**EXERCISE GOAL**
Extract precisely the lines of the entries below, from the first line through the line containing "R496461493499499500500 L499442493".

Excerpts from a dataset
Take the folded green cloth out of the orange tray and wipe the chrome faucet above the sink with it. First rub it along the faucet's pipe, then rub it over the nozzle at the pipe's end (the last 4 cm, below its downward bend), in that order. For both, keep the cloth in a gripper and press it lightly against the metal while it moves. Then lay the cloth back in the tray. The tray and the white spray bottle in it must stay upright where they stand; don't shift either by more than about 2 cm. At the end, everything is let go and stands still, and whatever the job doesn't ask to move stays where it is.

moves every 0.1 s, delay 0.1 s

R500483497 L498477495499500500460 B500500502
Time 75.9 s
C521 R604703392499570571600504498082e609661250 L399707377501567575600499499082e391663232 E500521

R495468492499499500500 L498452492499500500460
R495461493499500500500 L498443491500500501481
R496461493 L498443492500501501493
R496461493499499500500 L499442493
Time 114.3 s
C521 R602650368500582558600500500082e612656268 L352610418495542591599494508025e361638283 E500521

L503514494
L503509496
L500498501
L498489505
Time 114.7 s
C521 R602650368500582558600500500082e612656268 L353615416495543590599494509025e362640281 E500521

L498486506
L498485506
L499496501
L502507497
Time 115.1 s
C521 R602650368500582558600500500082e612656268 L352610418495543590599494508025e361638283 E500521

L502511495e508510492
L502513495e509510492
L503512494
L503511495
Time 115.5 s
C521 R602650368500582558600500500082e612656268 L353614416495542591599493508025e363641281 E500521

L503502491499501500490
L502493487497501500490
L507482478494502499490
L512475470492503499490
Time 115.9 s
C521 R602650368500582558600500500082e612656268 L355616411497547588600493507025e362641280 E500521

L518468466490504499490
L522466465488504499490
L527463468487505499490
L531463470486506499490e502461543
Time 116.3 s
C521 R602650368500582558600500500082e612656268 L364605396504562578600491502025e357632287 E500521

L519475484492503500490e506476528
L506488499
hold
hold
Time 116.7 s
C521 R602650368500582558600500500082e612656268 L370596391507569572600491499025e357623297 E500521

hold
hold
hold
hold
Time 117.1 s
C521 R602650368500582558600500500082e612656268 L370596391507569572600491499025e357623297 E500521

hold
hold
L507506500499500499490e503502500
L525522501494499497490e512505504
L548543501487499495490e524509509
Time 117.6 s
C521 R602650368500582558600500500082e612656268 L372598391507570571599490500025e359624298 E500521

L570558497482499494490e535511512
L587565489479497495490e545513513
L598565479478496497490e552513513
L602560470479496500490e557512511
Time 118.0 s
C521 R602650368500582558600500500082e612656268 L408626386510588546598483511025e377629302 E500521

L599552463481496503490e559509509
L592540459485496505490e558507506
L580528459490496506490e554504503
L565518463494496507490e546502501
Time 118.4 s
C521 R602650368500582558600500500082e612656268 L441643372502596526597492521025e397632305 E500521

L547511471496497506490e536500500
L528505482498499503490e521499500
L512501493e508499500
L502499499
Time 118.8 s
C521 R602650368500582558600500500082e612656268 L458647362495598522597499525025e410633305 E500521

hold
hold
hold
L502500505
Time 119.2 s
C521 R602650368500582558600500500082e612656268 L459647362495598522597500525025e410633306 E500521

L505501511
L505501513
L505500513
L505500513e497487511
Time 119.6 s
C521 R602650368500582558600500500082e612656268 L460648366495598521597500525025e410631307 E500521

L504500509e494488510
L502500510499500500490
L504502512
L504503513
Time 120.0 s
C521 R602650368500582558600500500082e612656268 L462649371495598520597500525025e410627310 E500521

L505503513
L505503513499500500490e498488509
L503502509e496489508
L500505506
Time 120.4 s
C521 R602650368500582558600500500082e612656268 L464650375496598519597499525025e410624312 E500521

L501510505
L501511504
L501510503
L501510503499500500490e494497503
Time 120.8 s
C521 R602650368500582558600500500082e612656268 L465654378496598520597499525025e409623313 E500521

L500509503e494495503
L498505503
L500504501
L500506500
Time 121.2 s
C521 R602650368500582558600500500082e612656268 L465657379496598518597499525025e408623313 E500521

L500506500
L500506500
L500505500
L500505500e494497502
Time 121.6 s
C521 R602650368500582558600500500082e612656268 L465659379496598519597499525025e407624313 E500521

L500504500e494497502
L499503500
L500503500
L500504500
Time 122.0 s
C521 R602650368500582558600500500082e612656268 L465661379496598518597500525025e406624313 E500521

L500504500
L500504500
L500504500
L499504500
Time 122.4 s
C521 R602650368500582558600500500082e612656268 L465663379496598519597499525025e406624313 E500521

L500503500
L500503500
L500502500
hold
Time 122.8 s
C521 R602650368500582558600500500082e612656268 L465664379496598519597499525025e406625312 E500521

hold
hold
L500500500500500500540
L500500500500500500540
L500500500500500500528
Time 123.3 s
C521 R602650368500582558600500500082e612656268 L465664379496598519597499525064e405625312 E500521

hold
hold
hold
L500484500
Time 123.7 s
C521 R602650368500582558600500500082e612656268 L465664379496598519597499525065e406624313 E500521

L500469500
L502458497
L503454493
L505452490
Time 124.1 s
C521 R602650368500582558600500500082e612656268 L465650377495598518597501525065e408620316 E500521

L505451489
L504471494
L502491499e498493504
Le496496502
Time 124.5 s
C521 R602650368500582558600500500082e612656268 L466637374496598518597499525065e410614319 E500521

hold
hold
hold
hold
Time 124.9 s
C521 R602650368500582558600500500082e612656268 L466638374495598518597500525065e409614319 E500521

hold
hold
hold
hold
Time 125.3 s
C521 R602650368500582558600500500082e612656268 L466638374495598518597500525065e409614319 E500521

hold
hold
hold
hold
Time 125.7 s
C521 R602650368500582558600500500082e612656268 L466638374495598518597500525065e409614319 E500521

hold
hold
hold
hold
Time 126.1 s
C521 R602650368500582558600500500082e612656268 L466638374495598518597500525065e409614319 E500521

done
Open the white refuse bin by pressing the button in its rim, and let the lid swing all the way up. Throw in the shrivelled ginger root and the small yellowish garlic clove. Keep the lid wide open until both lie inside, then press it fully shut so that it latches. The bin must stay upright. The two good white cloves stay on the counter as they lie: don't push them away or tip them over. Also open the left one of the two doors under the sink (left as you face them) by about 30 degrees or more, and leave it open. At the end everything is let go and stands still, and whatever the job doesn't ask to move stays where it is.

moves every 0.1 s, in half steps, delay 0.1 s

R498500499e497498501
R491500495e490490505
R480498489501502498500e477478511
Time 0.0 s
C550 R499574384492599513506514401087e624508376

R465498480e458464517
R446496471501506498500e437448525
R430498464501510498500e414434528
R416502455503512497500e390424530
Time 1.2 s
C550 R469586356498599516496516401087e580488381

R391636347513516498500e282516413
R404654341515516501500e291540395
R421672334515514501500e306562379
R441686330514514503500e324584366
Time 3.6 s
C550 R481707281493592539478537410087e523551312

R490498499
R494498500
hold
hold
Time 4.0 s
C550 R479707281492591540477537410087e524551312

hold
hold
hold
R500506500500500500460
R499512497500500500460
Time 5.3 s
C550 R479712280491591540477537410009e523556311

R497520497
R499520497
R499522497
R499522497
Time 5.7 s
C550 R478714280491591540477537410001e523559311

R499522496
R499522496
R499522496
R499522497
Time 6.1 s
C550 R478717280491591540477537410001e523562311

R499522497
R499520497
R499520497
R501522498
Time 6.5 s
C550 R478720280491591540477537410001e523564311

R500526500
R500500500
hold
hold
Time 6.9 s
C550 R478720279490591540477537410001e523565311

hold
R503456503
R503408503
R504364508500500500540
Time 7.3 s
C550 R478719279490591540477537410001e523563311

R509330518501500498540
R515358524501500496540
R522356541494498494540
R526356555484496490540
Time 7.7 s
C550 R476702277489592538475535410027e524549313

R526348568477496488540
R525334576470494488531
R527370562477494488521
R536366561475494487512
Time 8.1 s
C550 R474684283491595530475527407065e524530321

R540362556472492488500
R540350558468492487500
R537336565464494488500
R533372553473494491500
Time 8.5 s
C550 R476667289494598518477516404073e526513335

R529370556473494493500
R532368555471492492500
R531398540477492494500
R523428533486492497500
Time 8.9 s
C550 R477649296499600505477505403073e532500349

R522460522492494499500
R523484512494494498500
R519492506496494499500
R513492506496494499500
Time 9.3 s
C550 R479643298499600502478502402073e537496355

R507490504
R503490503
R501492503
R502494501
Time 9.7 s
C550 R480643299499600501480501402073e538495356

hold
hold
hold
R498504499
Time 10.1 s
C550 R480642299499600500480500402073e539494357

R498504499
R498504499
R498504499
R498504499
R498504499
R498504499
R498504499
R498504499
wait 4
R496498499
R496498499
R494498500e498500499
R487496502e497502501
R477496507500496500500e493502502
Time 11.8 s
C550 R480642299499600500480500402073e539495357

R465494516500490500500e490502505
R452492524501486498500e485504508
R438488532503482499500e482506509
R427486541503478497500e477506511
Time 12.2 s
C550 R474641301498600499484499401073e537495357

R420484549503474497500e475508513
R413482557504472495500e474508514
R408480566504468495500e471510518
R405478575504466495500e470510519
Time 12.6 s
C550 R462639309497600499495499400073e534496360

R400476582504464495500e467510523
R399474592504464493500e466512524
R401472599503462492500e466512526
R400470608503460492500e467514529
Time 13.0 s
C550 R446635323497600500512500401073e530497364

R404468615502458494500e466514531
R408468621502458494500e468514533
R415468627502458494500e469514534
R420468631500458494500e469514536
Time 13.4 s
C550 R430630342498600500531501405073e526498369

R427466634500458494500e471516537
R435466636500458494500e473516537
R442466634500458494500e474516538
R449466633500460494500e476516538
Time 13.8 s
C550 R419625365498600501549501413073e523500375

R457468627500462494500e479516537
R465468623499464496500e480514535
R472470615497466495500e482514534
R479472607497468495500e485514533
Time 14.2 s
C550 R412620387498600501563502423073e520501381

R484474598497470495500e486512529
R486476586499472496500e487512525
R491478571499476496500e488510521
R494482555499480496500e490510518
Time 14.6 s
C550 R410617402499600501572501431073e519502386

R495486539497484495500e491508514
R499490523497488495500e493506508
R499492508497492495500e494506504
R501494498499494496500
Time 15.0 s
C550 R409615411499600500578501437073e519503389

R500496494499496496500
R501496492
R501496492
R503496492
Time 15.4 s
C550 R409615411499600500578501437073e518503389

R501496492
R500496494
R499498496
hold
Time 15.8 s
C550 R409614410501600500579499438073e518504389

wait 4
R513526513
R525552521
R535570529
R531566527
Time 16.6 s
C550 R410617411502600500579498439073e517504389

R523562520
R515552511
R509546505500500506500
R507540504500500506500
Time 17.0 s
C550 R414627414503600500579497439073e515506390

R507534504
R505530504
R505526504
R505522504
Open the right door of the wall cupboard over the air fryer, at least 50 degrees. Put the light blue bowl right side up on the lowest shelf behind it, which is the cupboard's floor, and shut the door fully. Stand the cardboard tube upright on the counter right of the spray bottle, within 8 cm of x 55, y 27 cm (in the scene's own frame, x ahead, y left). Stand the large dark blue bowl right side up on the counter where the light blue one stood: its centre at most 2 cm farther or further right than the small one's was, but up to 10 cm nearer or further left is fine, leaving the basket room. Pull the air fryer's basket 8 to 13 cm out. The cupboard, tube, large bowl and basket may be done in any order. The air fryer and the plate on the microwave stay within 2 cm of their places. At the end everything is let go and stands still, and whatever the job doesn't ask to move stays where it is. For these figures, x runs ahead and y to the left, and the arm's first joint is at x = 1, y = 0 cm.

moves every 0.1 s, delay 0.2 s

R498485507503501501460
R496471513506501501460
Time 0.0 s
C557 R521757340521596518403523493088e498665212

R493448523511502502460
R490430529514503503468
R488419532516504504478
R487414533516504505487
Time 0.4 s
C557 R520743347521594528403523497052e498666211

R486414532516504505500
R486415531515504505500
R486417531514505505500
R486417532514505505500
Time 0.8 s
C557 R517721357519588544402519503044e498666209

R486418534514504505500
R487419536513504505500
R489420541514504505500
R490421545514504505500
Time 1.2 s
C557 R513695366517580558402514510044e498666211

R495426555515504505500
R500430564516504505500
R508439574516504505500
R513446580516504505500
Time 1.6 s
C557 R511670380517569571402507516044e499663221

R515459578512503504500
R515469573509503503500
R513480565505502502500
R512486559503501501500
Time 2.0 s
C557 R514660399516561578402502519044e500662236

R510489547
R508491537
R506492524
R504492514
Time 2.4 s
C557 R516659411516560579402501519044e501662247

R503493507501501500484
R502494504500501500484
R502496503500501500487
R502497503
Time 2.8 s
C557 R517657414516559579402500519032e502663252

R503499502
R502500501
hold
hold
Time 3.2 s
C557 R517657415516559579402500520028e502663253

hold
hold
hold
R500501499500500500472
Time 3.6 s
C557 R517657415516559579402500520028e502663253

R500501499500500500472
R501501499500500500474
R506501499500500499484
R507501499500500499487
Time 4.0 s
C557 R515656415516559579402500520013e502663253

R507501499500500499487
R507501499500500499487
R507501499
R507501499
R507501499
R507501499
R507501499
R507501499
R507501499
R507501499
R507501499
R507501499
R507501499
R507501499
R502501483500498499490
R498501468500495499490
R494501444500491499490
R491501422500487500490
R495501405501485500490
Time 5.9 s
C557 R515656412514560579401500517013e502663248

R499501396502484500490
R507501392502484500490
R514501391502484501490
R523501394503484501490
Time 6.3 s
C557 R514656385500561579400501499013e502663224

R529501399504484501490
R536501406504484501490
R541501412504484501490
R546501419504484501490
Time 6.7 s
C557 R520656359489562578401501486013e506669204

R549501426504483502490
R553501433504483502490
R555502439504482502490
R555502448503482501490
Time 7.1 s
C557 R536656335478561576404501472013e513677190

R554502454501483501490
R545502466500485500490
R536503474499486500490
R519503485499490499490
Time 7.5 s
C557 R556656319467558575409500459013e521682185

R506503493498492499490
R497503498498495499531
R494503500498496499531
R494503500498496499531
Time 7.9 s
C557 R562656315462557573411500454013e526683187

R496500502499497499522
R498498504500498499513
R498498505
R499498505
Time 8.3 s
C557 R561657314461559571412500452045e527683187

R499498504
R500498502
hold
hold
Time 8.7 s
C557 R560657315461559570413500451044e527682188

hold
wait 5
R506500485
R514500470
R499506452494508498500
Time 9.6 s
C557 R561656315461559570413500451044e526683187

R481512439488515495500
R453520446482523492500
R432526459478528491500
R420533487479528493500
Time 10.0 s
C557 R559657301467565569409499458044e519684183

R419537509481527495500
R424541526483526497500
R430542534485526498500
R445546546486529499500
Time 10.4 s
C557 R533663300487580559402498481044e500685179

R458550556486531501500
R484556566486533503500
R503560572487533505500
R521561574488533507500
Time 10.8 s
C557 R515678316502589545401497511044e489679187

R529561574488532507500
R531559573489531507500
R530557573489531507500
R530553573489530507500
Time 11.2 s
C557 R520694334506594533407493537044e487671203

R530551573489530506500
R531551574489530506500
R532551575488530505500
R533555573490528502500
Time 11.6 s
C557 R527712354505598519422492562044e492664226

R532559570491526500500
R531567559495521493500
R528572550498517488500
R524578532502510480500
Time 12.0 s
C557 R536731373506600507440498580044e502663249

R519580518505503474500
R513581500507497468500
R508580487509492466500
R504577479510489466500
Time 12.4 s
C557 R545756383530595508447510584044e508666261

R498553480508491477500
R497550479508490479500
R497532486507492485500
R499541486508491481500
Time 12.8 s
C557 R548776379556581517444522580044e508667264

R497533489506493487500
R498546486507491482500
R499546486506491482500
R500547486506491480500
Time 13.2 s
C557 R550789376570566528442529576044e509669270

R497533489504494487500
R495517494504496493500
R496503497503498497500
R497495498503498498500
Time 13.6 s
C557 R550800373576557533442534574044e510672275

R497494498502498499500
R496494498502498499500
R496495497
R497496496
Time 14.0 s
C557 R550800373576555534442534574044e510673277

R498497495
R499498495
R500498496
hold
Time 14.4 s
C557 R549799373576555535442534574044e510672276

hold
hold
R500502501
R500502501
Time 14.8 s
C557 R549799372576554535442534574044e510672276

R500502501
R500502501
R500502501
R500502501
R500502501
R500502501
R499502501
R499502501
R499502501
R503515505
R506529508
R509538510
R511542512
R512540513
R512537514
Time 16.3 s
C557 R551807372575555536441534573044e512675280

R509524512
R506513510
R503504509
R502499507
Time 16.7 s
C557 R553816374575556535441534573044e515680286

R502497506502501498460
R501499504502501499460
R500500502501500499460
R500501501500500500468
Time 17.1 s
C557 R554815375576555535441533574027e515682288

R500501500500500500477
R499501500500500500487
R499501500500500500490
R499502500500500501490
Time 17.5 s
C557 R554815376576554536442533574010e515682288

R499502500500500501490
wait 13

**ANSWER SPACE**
Take the folded green cloth out of the orange tray and wipe the chrome faucet above the sink with it. First rub it along the faucet's pipe, then rub it over the nozzle at the pipe's end (the last 4 cm, below its downward bend), in that order. For both, keep the cloth in a gripper and press it lightly against the metal while it moves. Then lay the cloth back in the tray. The tray and the white spray bottle in it must stay upright where they stand; don't shift either by more than about 2 cm. At the end, everything is let go and stands still, and whatever the job doesn't ask to move stays where it is.

moves every 0.1 s, delay 0.1 s

R500483497 L498477495499500500460 B500500502
Time 75.9 s
C521 R604703392499570571600504498082e609661250 L399707377501567575600499499082e391663232 E500521

R495468492499499500500 L498452492499500500460
R495461493499500500500 L498443491500500501481
R496461493 L498443492500501501493
R496461493499499500500 L499442493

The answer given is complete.